<乳搾り体験>モーやめ…ストレス死相次ぎ 群馬の観光牧場

私が小学生この頃も両親が色々な体験をさせてくれたので、乳搾りもこの頃やらせてもらった記憶があります。思っていたよりも力強く絞らないと乳は出てこないことをこの時に知りました。また元々牛乳は好きではなかったで、それほどしぼりたてのミルク自体に興味はありませんでした。牛も毎日かわるがわる見ず知らずの他人に乳を搾られて相当なストレスを抱えていたのでしょう。動物のストレス死は悲しいことです。

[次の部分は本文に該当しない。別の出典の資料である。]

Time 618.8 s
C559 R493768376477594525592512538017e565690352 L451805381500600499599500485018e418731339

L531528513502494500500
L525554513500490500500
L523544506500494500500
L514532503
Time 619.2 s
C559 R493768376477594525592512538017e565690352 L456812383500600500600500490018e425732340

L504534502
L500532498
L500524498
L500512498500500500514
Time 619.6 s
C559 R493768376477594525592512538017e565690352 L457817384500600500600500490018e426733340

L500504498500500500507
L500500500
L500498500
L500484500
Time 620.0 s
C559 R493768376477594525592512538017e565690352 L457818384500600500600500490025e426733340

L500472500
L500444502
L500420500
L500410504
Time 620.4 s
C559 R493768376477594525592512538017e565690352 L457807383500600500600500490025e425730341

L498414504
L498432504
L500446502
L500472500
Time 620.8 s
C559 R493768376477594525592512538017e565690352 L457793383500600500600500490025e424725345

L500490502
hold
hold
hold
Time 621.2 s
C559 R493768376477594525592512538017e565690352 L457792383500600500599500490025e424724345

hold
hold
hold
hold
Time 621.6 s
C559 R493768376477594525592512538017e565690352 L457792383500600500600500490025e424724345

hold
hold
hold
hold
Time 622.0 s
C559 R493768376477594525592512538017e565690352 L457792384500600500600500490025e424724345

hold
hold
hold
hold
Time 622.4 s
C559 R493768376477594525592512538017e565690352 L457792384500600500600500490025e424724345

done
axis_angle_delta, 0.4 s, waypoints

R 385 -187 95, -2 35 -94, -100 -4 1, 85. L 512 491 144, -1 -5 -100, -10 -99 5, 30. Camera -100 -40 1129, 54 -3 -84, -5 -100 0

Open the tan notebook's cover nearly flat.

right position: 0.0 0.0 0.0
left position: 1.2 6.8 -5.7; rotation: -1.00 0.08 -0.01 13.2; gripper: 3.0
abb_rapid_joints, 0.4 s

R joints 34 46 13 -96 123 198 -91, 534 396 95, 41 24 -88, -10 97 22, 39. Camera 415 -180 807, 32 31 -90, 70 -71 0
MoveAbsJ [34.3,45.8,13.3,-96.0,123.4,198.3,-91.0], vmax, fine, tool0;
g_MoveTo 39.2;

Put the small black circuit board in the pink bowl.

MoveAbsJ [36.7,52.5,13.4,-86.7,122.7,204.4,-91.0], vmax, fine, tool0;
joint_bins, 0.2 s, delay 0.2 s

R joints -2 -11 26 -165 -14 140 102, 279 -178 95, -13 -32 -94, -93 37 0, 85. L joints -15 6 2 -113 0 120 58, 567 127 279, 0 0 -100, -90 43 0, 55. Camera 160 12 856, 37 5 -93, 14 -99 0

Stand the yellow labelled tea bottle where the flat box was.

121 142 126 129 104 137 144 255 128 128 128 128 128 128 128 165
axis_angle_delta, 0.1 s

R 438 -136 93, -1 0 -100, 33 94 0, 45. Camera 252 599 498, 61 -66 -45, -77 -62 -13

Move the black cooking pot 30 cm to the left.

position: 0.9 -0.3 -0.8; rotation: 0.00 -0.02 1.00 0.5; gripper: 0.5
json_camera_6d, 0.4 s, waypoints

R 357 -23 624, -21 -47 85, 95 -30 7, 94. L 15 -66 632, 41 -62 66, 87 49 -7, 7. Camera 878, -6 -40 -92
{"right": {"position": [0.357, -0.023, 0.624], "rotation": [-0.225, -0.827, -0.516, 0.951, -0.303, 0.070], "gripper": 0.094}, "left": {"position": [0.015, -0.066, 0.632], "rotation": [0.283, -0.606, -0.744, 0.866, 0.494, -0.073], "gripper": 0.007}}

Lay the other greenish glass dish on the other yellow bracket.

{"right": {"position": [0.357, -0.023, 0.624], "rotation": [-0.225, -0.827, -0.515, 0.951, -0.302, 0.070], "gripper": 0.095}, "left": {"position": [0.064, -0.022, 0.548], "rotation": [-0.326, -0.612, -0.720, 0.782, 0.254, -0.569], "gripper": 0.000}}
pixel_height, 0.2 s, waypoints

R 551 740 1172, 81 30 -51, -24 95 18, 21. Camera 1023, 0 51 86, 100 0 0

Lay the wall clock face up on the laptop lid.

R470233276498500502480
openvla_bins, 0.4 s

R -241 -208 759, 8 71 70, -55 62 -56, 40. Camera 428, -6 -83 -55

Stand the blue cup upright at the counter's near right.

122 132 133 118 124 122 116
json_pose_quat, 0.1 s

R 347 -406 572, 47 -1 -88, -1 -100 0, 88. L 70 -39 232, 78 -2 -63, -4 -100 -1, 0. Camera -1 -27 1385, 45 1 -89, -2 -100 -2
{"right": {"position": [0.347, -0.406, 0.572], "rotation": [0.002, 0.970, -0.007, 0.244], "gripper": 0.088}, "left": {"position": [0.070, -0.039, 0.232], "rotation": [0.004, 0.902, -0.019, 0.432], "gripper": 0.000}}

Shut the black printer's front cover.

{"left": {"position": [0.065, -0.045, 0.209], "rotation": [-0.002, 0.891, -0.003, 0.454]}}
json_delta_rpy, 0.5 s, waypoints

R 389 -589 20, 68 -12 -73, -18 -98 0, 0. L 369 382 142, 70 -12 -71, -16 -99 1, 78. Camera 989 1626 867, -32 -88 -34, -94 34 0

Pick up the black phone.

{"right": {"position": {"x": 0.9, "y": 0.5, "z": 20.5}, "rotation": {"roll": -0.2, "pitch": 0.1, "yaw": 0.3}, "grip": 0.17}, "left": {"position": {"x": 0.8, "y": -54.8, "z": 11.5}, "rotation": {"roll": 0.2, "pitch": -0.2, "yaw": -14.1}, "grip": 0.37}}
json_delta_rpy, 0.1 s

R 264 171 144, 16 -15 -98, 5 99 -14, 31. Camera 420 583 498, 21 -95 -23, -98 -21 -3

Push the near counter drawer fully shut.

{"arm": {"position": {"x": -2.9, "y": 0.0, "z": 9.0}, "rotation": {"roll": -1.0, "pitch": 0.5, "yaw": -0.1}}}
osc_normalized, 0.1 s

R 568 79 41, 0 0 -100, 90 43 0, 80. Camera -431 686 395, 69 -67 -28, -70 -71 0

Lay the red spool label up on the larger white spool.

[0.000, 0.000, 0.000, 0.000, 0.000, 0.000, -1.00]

私たち人間の都合で自由な時間を奪われ、毎日長い間同じ場所に繋がれてひたすら乳を搾り取られるのです。考えただけで牛のストレスがどれほどのものだったのか想像できますね。

image

群馬県渋川市の観光牧場「伊香保グリーン牧場」は19日、1970年のオープン以来続けている人気イベント「牛の乳しぼり体験」(有料)を11月23日で終了すると発表した。乳搾りに使っていた乳牛が2頭相次いで死んだこともあり、「ストレスが一因。苦痛を考慮すると取りやめた方がいい」と判断した。牛の体調などで一時中止するケースはあるが、「牛の立場」に立ってやめるのは全国的にも珍しい。

グリーン牧場は、酪農で飼っていた約40頭の乳牛の一部を乳搾り体験に転用していたが、酪農は赤字続きのため昨年4月に休止。残った4頭でローテーションを組んで乳搾り体験を続けてきた。その後、2頭が数カ月の間に乳房炎などの病気で相次いで死に、現在は2頭で行っている。牧場担当者は「体験者には消毒をしてもらっている。ストレスなどが要因ではないか。このまま続けて1頭当たりの負荷が大きくなれば病気になる恐れがある」とみる。

グリーン牧場での乳搾り体験はここ数年、年間約2万人が楽しむ人気イベント。乳搾り体験のためだけに飼育頭数を増やすのも経営的に難しく、同牧場の基本理念「アニマルウエルフェア(動物福祉)」に照らし、終了に踏み切った。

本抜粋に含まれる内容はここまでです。